Some mocking opinions

I’ve been thinking through how I use test doubles (mocks, stubs, test spies, etc) recently, and thought I’d write down a snapshot of my current opinions on the subject.

Don’t mock types you don’t own

I’ve written about this before, and I still think it is good advice. Test down to your lowest level of abstraction, then integration / contract / acceptance test over the boundary. By mocking a type you don’t own that dependency starts bleeding in to your code and pushing your own abstractions in potentially unhelpful ways. You’re also not really testing much; unless you also have good contract tests then checking you’ve called a specific external method is not going to tell you much about whether your code does what it needs to.

Contrived example: say I was faking out Math.Round() (let’s pretend it’s an instance method or you are using a framework that can mock statics via the profiler API):

[Test]
public void Calculate_with_rounding() {
    math.Round(2.5).Returns(3); //Fake math.Round
    var subject = new Calculation(math);

    Assert.AreEqual(subject.AddAndRound(1, 1.5), 3);
}

Perfectly reasonable? Well, except for the fact .NET uses banker’s rounding and rounds 2.5 to 2 (and 1.5 to 2 for that matter). If you were using Python (which rounds away from 0), you would have been spot on. If you care about the rounding method, you’ve now got a bug.

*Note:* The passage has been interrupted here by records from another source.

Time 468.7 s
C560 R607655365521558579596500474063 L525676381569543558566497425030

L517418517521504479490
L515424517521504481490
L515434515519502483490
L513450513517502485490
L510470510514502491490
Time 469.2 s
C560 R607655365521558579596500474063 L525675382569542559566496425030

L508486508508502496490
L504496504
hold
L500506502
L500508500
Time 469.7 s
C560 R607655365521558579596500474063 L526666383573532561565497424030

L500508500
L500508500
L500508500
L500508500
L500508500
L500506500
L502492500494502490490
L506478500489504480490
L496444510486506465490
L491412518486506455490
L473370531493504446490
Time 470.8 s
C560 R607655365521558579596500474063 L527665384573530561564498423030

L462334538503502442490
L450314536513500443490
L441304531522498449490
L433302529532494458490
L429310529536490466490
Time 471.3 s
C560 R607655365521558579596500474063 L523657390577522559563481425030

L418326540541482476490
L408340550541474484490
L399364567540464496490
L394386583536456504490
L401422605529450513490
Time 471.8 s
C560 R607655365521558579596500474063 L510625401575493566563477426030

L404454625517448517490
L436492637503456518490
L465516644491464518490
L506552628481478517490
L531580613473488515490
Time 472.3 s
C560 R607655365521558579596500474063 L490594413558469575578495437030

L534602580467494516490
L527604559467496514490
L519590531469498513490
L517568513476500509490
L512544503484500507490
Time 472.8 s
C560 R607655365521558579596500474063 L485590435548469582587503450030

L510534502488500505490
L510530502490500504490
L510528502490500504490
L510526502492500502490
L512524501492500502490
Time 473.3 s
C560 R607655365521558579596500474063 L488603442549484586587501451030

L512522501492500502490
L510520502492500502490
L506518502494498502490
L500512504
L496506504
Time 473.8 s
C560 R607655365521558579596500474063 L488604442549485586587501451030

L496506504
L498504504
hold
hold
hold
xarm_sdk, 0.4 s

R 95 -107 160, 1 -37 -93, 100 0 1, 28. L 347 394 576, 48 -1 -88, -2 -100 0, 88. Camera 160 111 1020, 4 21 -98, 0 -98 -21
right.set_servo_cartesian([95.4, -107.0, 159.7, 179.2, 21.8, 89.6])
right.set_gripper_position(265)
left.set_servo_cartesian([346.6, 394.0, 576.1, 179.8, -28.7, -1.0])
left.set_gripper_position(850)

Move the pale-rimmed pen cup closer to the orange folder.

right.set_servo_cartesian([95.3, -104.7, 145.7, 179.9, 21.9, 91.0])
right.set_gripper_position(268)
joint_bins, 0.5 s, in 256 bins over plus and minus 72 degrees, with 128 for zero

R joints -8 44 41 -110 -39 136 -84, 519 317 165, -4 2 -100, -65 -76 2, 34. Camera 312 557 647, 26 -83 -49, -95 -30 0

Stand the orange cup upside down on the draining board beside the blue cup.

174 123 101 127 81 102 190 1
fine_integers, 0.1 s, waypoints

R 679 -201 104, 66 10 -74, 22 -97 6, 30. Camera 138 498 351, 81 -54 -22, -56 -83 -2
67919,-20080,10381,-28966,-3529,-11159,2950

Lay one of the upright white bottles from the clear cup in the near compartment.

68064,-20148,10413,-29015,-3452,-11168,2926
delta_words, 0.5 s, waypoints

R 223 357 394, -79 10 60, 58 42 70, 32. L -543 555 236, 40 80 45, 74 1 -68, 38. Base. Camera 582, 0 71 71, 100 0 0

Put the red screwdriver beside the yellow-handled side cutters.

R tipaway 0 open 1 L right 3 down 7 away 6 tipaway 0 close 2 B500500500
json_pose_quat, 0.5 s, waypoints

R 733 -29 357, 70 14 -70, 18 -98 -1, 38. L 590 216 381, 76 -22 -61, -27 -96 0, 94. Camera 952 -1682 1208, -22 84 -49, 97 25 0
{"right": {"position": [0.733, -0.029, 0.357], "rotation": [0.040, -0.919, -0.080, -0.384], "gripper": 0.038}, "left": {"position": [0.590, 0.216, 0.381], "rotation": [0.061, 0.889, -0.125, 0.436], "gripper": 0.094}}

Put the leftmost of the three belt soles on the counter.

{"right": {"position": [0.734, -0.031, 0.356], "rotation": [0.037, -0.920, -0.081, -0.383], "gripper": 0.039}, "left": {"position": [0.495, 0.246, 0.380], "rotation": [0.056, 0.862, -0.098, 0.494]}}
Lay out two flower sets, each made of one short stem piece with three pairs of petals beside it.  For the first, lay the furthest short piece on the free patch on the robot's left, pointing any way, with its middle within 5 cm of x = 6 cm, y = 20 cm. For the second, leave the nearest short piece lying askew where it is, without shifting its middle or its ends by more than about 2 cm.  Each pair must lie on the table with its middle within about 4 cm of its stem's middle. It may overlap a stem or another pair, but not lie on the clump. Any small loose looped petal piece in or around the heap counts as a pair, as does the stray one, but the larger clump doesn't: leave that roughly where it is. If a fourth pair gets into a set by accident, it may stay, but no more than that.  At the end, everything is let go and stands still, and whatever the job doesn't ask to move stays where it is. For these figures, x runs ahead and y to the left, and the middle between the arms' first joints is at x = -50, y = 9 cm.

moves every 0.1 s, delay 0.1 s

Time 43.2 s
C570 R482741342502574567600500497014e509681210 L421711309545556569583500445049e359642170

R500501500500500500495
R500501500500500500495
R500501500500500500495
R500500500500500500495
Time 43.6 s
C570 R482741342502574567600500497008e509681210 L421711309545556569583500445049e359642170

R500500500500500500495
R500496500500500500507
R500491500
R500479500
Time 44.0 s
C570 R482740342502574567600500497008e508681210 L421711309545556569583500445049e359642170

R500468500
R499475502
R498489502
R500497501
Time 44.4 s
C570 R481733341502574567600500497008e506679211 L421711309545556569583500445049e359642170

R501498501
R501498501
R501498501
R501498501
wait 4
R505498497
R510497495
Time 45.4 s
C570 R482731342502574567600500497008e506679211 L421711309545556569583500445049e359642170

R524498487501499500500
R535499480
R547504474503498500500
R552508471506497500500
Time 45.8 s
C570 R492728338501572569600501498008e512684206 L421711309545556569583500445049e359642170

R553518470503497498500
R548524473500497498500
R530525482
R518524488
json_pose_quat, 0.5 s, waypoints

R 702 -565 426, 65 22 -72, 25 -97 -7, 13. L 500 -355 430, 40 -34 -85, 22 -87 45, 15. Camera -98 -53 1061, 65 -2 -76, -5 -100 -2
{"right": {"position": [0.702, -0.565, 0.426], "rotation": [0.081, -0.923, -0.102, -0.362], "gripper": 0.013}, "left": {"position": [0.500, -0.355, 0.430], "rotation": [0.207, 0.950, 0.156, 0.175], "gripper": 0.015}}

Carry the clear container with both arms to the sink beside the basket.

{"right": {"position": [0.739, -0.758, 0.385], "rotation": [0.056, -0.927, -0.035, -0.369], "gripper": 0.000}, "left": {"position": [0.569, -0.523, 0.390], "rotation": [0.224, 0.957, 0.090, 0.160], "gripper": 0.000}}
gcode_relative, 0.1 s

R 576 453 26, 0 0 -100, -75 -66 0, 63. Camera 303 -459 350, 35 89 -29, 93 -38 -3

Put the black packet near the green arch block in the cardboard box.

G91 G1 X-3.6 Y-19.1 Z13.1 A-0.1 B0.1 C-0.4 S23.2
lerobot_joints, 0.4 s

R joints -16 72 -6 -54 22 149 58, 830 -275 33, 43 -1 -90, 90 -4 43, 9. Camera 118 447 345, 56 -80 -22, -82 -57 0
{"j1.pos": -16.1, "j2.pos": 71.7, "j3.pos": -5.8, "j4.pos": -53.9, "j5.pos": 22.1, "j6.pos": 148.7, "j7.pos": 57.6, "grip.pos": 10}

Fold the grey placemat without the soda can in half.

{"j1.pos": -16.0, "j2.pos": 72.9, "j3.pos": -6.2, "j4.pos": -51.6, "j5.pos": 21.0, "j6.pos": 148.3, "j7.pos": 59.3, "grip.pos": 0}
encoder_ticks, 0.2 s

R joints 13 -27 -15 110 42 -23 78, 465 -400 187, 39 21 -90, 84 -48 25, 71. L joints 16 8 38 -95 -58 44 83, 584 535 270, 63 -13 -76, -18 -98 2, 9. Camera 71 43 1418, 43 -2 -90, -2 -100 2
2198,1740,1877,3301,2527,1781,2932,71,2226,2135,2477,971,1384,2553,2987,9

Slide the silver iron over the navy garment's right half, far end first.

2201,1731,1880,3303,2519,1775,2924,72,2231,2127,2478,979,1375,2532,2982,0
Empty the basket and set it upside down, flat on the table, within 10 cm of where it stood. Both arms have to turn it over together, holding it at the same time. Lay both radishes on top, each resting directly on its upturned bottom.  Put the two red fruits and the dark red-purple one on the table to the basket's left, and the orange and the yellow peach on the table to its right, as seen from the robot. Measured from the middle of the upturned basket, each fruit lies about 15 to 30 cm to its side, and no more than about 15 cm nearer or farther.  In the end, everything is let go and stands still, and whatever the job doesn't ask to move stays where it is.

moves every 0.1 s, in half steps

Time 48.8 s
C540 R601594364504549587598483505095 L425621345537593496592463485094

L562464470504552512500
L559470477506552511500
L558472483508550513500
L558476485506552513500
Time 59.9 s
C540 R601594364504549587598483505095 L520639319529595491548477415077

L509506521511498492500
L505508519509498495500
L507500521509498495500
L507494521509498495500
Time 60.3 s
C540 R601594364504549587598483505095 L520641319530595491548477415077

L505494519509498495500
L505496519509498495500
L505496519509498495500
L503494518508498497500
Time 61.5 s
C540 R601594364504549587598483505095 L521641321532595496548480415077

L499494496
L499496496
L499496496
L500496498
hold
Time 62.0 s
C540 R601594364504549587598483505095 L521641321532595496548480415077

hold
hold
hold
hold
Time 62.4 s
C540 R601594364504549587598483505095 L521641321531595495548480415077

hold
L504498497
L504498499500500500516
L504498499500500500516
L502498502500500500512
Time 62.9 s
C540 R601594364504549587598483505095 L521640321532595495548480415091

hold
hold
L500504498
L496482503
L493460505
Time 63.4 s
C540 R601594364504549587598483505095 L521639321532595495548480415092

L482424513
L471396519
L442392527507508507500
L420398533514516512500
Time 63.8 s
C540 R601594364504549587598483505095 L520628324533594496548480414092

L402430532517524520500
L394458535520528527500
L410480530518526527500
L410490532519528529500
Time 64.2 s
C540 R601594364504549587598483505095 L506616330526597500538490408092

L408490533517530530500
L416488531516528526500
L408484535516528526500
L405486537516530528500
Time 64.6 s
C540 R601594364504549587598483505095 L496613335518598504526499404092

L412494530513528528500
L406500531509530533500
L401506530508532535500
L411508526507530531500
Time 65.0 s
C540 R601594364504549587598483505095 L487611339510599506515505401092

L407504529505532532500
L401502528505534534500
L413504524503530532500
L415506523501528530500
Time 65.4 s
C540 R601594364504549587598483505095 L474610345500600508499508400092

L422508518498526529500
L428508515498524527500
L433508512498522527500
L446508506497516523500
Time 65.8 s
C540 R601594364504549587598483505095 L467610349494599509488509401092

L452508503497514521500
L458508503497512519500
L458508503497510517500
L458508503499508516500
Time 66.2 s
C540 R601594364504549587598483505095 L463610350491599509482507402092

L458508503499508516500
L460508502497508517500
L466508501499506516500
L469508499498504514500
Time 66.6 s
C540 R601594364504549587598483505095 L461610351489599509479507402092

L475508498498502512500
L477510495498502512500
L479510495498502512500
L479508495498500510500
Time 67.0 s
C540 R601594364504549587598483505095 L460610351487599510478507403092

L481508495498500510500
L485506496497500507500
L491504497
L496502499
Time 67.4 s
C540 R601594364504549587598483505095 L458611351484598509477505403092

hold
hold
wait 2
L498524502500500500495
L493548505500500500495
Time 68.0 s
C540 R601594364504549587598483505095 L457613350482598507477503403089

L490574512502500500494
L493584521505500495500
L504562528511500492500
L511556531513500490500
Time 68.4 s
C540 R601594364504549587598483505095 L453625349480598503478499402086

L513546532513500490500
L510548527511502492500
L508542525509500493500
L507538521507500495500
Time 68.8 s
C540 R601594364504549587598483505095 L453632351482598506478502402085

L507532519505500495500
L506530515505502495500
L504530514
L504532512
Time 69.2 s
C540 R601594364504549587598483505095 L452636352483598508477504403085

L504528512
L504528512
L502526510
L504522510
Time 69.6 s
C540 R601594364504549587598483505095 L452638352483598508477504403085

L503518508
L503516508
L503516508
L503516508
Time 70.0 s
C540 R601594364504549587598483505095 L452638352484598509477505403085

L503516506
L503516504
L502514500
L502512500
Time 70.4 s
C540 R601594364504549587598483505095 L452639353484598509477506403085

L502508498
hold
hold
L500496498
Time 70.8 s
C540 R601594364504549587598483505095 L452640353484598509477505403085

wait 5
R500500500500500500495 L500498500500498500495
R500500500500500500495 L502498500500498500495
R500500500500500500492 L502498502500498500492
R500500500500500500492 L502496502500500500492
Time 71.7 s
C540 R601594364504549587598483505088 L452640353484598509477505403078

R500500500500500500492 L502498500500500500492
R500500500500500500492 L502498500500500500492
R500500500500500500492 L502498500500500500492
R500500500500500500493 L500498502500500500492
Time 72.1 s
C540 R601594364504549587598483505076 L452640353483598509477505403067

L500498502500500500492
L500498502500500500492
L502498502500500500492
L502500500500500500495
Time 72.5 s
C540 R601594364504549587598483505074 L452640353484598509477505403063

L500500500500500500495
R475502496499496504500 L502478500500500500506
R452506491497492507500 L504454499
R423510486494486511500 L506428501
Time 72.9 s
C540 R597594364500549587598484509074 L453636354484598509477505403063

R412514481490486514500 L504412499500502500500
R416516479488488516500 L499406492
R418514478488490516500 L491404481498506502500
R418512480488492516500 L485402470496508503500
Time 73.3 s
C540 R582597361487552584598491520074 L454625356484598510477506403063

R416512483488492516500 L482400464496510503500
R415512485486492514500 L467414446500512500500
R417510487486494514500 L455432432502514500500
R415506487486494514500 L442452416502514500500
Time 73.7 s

If something as simple as rounding can trip us up, imagine what we could do if we start mocking ORM or ADO.NET calls.

Try to avoid mocks in acceptance tests

In my experience this tends to result in too much behaviour being pushed into the mocks. My first preference is to use real pieces, second is to hand-code fakes that have enough logic to work as required, and convenience methods to help tests configure them appropriately. As per "don’t mock types you don’t own", it is also a good idea to test your fakes match the real behaviour.

Learn mocking before a mocking framework

I’ve often heard developers new to automated testing say things like "I really need to learn (Rhino Mocks | Moq | Mocking Framework X)". I think this is the wrong emphasis; before learning a framework for creating test doubles it’s important to understand how test doubles work and how to use them.

For me, a great way to learn was to hand-roll all my fake objects for my tests to act as required. Manually stubbing out values and/or recording calls gave me a good understanding of the different types of test doubles (mocks, spies, stubs etc.) and how they work. Once this got old (very quickly) it was fairly simple to take the behaviour I knew how to hand-code and translate that into the syntax required by a mocking framework. It just became a matter of automating what I was already doing. (It also helped me understand common difficulties like trying to mock non-virtual members.)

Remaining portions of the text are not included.